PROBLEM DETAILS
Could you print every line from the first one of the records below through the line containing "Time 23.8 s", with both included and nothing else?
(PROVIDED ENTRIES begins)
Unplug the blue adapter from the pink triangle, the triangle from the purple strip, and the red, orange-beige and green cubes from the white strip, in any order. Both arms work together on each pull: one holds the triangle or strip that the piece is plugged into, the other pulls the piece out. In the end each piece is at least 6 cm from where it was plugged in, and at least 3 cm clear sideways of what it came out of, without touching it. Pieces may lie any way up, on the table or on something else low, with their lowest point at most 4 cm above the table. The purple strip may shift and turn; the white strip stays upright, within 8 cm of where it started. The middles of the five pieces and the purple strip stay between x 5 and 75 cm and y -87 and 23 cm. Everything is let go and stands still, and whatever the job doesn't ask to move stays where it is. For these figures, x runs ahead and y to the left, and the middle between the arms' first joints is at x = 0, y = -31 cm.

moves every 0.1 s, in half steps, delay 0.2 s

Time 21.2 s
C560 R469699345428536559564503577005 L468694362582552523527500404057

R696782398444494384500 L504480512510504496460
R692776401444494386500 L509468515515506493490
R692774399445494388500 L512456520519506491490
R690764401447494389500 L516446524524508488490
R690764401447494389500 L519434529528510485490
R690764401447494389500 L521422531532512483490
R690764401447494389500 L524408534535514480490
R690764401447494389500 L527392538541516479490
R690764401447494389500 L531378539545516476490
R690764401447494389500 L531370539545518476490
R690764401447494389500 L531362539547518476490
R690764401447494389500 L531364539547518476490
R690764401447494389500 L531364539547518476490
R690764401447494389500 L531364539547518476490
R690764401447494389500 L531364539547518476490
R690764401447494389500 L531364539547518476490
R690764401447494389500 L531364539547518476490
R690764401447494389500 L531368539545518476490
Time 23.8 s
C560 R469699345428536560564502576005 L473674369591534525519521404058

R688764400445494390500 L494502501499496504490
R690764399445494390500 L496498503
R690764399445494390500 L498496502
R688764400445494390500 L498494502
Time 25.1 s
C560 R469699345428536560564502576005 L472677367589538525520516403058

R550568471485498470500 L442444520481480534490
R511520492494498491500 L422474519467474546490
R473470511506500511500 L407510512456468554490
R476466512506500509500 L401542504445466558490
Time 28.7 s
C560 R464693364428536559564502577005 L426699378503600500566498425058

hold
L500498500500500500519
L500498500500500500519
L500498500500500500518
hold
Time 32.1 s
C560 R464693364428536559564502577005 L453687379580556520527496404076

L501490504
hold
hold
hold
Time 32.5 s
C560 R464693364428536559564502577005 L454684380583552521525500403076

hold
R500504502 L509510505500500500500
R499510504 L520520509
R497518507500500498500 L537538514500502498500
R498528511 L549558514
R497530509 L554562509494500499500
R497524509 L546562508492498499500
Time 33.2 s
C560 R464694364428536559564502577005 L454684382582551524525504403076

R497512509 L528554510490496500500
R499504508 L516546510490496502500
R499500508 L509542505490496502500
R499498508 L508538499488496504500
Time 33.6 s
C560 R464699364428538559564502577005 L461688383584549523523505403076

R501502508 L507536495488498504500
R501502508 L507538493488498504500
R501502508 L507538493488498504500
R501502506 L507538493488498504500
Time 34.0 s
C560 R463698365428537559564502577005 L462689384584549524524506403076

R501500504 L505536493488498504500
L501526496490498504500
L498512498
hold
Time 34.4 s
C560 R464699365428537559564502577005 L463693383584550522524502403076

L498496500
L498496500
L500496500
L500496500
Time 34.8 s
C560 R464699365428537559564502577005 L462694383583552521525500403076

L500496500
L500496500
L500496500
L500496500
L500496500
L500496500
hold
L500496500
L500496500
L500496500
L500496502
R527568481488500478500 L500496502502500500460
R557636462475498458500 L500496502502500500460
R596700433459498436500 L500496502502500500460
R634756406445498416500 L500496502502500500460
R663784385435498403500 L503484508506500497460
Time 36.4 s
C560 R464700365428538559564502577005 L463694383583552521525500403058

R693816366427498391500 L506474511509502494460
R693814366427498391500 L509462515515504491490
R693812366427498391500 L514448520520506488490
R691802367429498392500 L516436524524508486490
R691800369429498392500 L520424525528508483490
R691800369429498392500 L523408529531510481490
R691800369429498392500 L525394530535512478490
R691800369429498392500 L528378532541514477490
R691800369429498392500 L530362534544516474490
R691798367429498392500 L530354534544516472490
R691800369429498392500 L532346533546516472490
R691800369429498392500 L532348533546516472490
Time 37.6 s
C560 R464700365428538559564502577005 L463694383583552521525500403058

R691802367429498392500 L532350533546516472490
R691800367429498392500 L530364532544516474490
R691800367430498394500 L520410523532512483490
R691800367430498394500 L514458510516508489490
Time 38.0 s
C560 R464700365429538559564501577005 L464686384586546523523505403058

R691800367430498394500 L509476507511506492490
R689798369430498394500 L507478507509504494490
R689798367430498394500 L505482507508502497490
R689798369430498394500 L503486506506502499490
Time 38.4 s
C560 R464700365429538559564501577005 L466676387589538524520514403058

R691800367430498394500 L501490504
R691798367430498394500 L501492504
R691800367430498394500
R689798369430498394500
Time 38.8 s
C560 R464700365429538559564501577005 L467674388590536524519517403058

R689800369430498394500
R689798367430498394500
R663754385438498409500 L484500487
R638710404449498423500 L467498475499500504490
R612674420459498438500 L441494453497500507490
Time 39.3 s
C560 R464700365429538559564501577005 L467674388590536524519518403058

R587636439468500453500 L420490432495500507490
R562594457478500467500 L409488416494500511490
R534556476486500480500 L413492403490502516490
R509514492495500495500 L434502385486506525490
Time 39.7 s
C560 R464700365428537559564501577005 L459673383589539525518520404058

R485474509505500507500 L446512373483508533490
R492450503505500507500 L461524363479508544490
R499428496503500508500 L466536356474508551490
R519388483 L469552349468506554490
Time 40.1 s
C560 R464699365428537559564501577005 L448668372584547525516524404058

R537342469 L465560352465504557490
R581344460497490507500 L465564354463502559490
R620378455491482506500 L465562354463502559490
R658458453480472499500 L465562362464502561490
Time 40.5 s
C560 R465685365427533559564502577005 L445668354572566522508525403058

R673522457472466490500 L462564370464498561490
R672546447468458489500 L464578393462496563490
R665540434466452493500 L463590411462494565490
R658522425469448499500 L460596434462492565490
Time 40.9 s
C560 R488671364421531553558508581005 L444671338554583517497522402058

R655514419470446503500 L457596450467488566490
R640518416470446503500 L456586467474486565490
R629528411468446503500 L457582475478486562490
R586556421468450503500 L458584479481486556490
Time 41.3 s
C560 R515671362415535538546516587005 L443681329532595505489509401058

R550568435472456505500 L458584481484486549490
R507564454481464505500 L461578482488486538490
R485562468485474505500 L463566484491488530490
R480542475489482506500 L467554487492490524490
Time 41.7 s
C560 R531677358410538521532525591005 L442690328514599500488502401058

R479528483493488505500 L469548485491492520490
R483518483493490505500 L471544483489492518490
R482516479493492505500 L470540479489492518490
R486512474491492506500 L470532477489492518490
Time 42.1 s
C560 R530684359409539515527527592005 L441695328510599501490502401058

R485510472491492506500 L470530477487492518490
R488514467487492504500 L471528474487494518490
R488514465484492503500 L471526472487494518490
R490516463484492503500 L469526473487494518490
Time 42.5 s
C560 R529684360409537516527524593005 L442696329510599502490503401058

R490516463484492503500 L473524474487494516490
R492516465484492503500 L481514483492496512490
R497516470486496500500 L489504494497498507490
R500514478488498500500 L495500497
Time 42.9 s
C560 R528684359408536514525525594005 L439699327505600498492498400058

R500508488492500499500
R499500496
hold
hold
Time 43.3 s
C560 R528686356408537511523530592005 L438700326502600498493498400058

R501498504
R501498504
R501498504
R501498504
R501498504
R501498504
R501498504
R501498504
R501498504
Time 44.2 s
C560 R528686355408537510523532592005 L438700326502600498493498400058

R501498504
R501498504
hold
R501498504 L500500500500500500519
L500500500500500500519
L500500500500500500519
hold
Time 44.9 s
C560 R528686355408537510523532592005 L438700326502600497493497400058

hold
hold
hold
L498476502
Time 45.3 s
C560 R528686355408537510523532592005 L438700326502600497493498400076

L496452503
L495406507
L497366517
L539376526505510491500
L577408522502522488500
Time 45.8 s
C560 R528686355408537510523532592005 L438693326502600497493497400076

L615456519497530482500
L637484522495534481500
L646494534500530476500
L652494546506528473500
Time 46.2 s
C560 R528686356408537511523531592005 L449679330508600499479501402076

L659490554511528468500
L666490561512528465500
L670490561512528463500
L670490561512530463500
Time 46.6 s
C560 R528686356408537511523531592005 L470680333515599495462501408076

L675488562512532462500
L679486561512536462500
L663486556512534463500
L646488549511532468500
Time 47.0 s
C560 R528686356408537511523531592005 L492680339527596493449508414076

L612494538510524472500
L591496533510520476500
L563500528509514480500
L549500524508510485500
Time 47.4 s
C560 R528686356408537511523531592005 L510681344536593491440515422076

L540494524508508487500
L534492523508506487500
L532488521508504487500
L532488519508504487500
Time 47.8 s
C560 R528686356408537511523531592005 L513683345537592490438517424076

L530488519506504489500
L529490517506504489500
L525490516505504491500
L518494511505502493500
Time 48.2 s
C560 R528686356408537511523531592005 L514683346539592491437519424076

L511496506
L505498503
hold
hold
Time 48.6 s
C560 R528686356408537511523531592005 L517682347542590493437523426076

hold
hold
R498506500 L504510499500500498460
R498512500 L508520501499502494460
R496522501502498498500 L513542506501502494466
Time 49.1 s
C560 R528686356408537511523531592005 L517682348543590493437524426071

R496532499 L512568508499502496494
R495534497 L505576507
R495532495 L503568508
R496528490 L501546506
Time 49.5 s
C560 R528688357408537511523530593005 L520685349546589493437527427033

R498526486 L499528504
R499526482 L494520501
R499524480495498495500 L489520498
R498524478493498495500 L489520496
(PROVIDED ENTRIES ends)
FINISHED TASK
Unplug the blue adapter from the pink triangle, the triangle from the purple strip, and the red, orange-beige and green cubes from the white strip, in any order. Both arms work together on each pull: one holds the triangle or strip that the piece is plugged into, the other pulls the piece out. In the end each piece is at least 6 cm from where it was plugged in, and at least 3 cm clear sideways of what it came out of, without touching it. Pieces may lie any way up, on the table or on something else low, with their lowest point at most 4 cm above the table. The purple strip may shift and turn; the white strip stays upright, within 8 cm of where it started. The middles of the five pieces and the purple strip stay between x 5 and 75 cm and y -87 and 23 cm. Everything is let go and stands still, and whatever the job doesn't ask to move stays where it is. For these figures, x runs ahead and y to the left, and the middle between the arms' first joints is at x = 0, y = -31 cm.

moves every 0.1 s, in half steps, delay 0.2 s

Time 21.2 s
C560 R469699345428536559564503577005 L468694362582552523527500404057

R696782398444494384500 L504480512510504496460
R692776401444494386500 L509468515515506493490
R692774399445494388500 L512456520519506491490
R690764401447494389500 L516446524524508488490
R690764401447494389500 L519434529528510485490
R690764401447494389500 L521422531532512483490
R690764401447494389500 L524408534535514480490
R690764401447494389500 L527392538541516479490
R690764401447494389500 L531378539545516476490
R690764401447494389500 L531370539545518476490
R690764401447494389500 L531362539547518476490
R690764401447494389500 L531364539547518476490
R690764401447494389500 L531364539547518476490
R690764401447494389500 L531364539547518476490
R690764401447494389500 L531364539547518476490
R690764401447494389500 L531364539547518476490
R690764401447494389500 L531364539547518476490
R690764401447494389500 L531368539545518476490
Time 23.8 s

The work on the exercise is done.